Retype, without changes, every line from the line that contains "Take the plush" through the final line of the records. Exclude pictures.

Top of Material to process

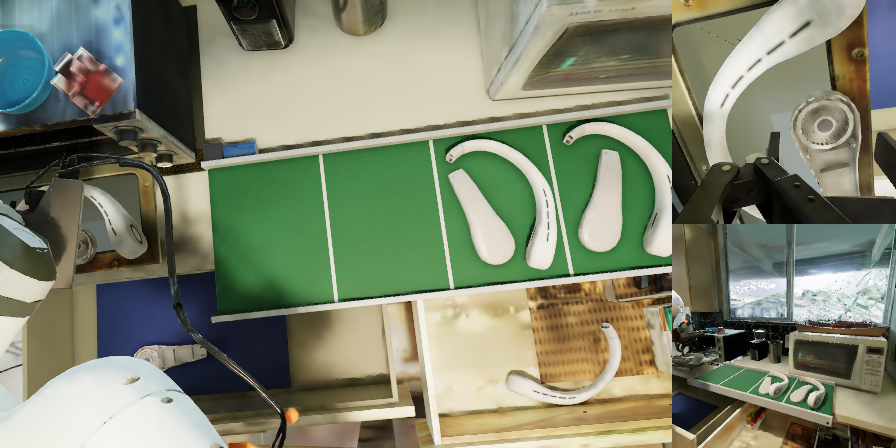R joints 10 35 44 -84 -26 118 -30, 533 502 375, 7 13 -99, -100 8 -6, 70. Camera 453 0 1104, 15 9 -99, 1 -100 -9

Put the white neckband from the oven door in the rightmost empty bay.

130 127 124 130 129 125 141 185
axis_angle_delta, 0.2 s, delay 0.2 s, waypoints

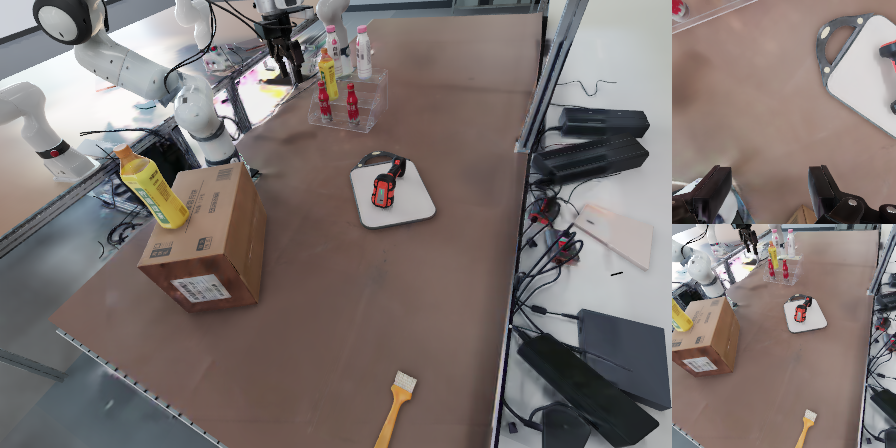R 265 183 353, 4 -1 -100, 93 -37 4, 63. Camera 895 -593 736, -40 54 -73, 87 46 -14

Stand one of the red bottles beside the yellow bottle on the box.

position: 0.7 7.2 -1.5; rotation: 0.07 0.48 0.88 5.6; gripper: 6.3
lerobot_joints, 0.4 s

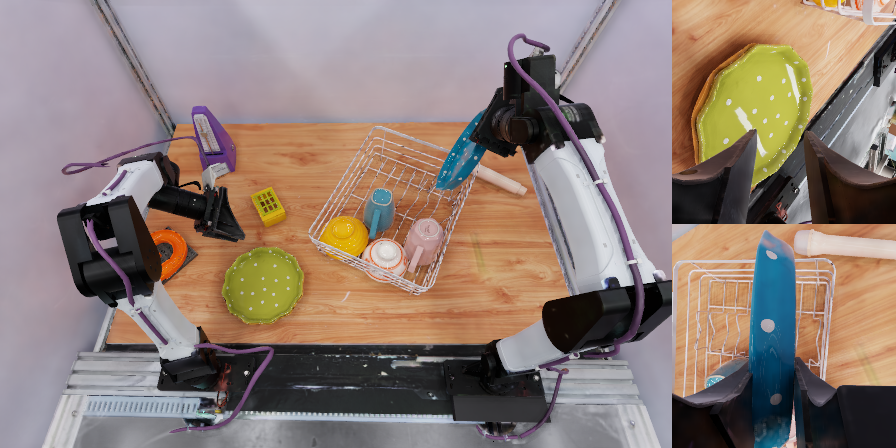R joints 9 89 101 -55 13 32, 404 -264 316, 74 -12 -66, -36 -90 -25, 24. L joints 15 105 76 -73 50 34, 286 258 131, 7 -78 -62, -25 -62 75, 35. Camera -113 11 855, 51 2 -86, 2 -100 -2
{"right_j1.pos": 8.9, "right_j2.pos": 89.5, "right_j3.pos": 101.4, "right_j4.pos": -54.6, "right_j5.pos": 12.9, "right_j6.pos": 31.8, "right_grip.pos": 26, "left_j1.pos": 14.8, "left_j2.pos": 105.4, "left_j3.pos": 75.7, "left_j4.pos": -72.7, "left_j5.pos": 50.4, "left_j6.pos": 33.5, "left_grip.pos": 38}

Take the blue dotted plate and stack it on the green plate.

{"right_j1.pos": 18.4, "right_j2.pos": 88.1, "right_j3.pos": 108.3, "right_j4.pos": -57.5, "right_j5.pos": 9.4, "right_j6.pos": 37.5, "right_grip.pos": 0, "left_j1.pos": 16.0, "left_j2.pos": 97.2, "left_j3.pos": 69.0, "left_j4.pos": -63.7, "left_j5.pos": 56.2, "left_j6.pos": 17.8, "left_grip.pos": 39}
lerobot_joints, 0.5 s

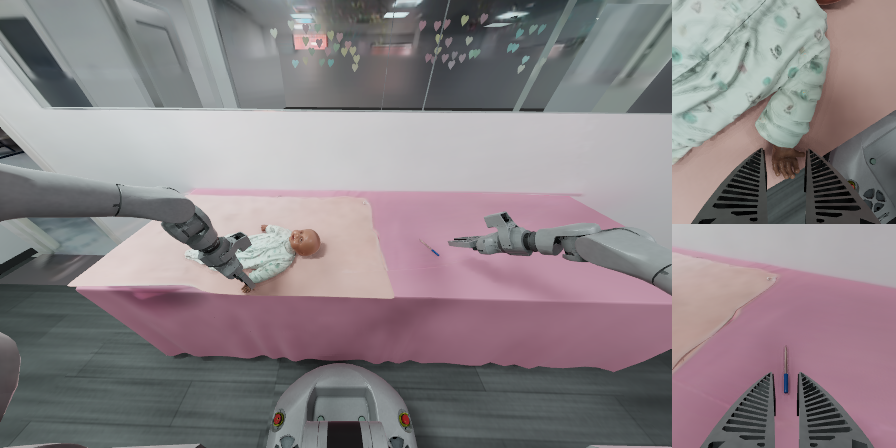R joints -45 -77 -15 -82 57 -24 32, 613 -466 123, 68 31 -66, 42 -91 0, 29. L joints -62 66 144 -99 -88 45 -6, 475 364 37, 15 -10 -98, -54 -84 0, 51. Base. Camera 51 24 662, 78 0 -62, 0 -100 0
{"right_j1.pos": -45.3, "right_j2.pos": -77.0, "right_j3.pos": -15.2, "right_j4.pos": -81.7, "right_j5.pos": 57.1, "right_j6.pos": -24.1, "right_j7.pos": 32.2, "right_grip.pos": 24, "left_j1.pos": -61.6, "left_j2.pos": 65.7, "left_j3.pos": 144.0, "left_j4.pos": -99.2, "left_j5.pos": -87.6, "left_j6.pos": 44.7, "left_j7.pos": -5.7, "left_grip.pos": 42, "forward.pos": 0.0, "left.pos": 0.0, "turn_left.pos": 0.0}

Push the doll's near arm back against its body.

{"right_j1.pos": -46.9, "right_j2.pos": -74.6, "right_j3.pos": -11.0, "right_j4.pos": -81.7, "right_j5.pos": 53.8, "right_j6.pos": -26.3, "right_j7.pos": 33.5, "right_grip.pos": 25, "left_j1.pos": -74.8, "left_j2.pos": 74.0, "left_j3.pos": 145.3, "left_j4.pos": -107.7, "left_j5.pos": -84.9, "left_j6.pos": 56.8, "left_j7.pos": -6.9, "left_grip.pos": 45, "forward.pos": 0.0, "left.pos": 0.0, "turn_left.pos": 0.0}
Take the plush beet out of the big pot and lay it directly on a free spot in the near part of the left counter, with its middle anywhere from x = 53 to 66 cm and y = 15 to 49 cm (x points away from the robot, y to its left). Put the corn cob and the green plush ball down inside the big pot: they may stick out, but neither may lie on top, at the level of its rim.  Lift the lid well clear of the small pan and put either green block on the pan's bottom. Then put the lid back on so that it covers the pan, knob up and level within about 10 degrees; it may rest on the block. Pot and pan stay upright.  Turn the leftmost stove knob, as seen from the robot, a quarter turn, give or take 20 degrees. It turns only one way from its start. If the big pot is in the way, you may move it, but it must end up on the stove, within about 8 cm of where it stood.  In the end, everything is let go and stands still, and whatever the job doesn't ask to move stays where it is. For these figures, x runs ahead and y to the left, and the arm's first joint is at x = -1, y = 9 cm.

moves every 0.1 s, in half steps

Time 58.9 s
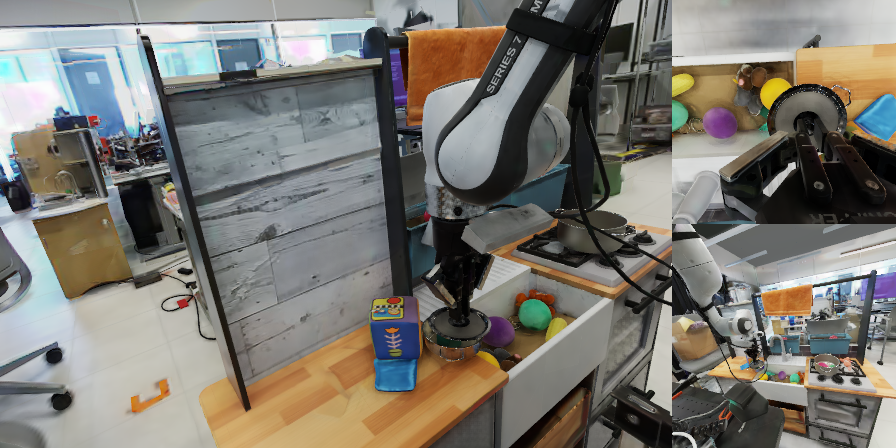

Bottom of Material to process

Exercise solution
Take the plush beet out of the big pot and lay it directly on a free spot in the near part of the left counter, with its middle anywhere from x = 53 to 66 cm and y = 15 to 49 cm (x points away from the robot, y to its left). Put the corn cob and the green plush ball down inside the big pot: they may stick out, but neither may lie on top, at the level of its rim.  Lift the lid well clear of the small pan and put either green block on the pan's bottom. Then put the lid back on so that it covers the pan, knob up and level within about 10 degrees; it may rest on the block. Pot and pan stay upright.  Turn the leftmost stove knob, as seen from the robot, a quarter turn, give or take 20 degrees. It turns only one way from its start. If the big pot is in the way, you may move it, but it must end up on the stove, within about 8 cm of where it stood.  In the end, everything is let go and stands still, and whatever the job doesn't ask to move stays where it is. For these figures, x runs ahead and y to the left, and the arm's first joint is at x = -1, y = 9 cm.

moves every 0.1 s, in half steps

Time 58.9 s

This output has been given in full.